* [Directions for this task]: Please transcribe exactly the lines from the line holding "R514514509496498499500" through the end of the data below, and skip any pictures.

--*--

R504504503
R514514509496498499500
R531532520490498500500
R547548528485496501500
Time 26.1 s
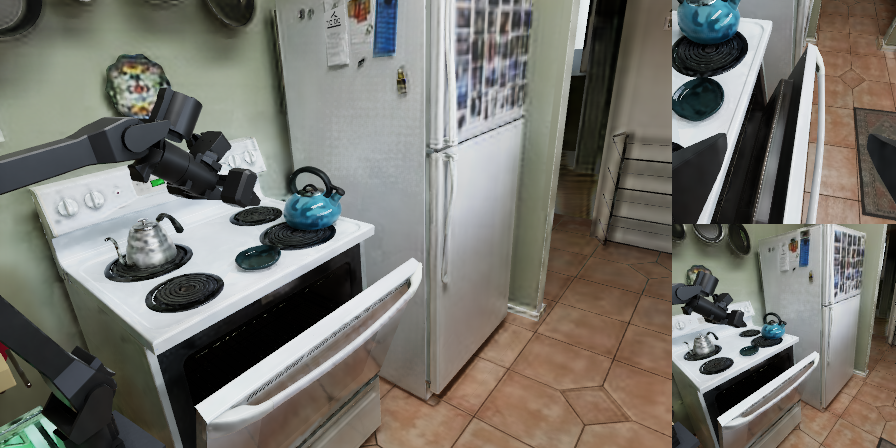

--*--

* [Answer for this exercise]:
R514514509496498499500
R531532520490498500500
R547548528485496501500
Time 26.1 s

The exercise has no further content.